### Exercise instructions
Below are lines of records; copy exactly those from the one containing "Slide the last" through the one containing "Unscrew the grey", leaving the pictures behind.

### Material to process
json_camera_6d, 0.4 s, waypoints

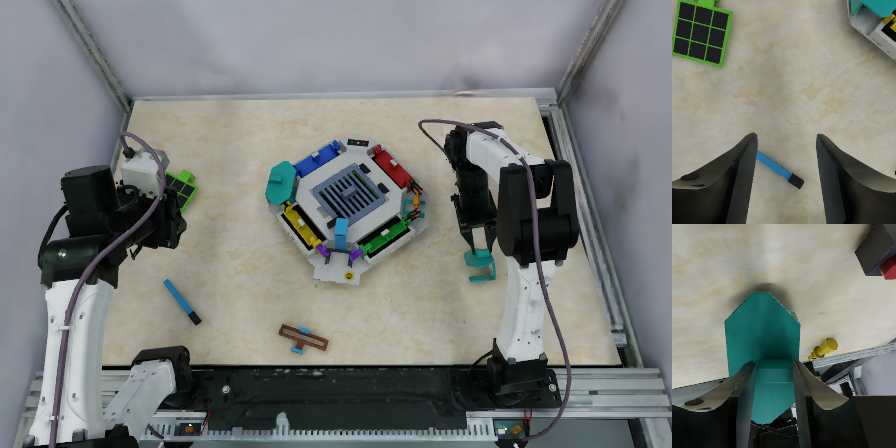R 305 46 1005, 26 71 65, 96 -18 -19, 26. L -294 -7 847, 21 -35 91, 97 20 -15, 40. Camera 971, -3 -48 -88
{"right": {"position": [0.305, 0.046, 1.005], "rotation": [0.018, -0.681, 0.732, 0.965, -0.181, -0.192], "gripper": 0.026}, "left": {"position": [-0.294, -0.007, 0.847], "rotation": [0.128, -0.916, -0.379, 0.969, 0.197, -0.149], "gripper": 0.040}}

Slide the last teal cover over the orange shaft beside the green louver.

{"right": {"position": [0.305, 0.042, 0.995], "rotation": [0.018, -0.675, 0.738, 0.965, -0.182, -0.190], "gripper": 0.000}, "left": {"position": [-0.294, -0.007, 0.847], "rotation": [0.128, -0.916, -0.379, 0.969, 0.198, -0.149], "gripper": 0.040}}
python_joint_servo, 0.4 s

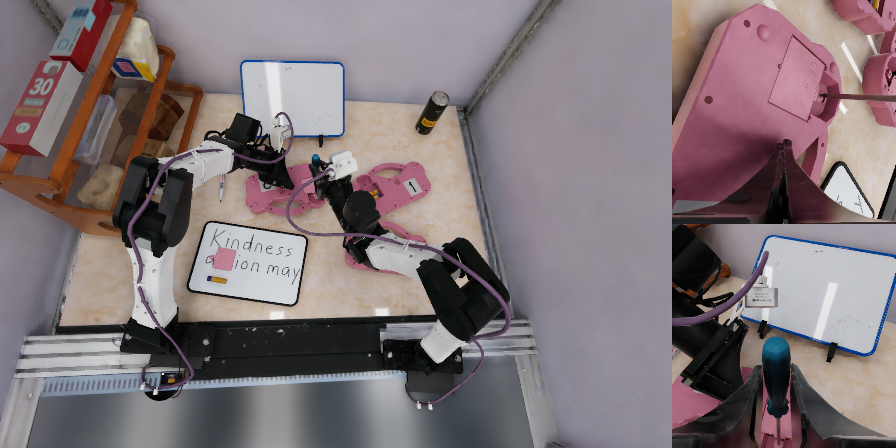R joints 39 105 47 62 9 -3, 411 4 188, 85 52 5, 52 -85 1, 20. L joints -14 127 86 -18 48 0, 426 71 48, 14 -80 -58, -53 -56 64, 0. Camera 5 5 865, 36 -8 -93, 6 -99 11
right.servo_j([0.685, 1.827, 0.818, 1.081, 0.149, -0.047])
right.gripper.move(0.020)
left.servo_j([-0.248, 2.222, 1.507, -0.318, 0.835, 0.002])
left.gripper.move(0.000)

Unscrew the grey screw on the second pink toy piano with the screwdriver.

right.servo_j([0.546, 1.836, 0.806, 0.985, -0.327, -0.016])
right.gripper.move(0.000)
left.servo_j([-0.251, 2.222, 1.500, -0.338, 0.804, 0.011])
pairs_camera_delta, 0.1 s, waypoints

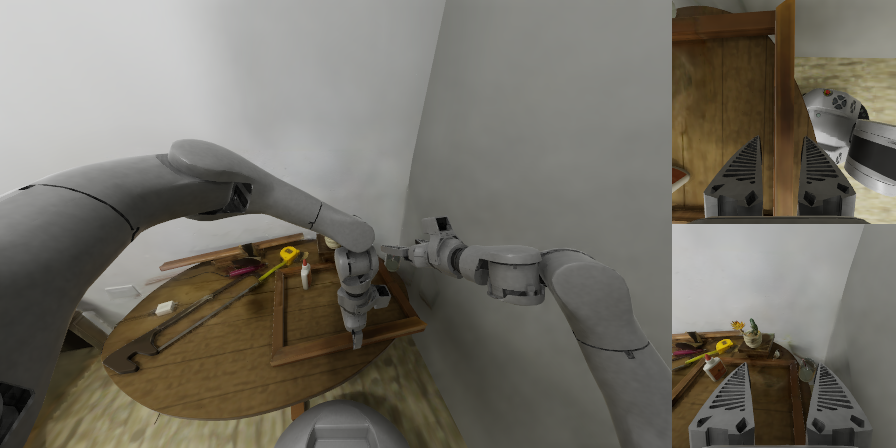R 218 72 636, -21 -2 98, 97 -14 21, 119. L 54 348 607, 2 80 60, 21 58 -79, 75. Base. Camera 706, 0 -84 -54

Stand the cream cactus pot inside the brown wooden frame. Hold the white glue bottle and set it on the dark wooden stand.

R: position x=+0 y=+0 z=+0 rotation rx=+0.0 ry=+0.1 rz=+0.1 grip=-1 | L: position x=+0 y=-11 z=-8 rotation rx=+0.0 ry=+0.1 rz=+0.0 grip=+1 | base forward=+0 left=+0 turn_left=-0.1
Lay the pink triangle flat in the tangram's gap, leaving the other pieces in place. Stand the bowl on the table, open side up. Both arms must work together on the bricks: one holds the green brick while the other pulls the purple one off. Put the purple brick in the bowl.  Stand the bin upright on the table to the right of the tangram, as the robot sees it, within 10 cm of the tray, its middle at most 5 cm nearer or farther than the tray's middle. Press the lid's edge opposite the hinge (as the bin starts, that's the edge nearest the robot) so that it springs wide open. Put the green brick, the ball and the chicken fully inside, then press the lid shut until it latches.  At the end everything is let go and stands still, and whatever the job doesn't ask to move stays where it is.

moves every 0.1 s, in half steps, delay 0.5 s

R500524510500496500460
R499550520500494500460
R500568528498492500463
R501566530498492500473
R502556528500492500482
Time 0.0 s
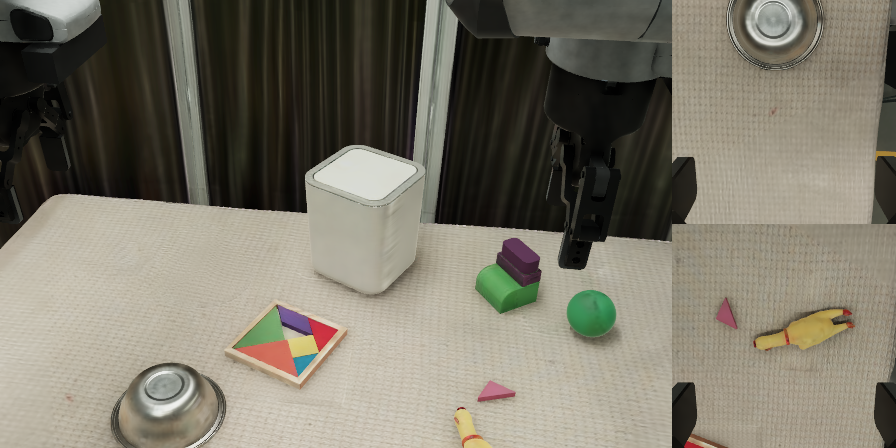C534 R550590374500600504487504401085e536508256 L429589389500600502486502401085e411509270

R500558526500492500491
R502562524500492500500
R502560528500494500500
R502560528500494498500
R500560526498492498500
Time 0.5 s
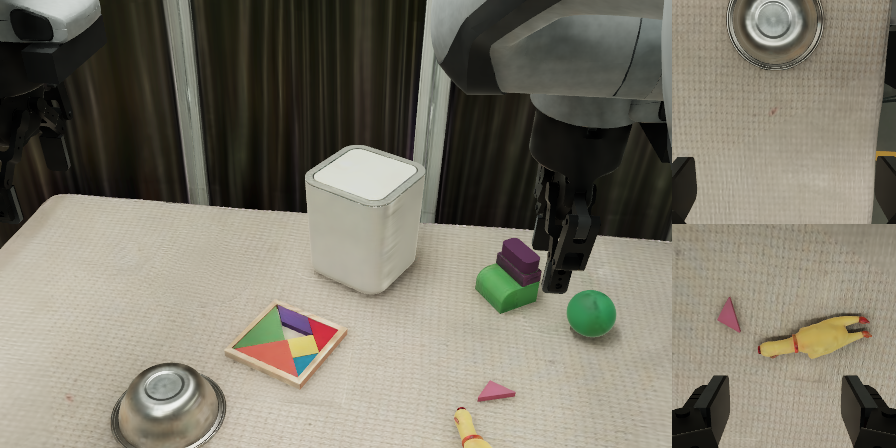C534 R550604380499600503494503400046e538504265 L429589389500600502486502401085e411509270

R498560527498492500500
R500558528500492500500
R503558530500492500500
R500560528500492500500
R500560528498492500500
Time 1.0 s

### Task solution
Slide the last teal cover over the orange shaft beside the green louver.

{"right": {"position": [0.305, 0.042, 0.995], "rotation": [0.018, -0.675, 0.738, 0.965, -0.182, -0.190], "gripper": 0.000}, "left": {"position": [-0.294, -0.007, 0.847], "rotation": [0.128, -0.916, -0.379, 0.969, 0.198, -0.149], "gripper": 0.040}}
python_joint_servo, 0.4 s

R joints 39 105 47 62 9 -3, 411 4 188, 85 52 5, 52 -85 1, 20. L joints -14 127 86 -18 48 0, 426 71 48, 14 -80 -58, -53 -56 64, 0. Camera 5 5 865, 36 -8 -93, 6 -99 11
right.servo_j([0.685, 1.827, 0.818, 1.081, 0.149, -0.047])
right.gripper.move(0.020)
left.servo_j([-0.248, 2.222, 1.507, -0.318, 0.835, 0.002])
left.gripper.move(0.000)

Unscrew the grey screw on the second pink toy piano with the screwdriver.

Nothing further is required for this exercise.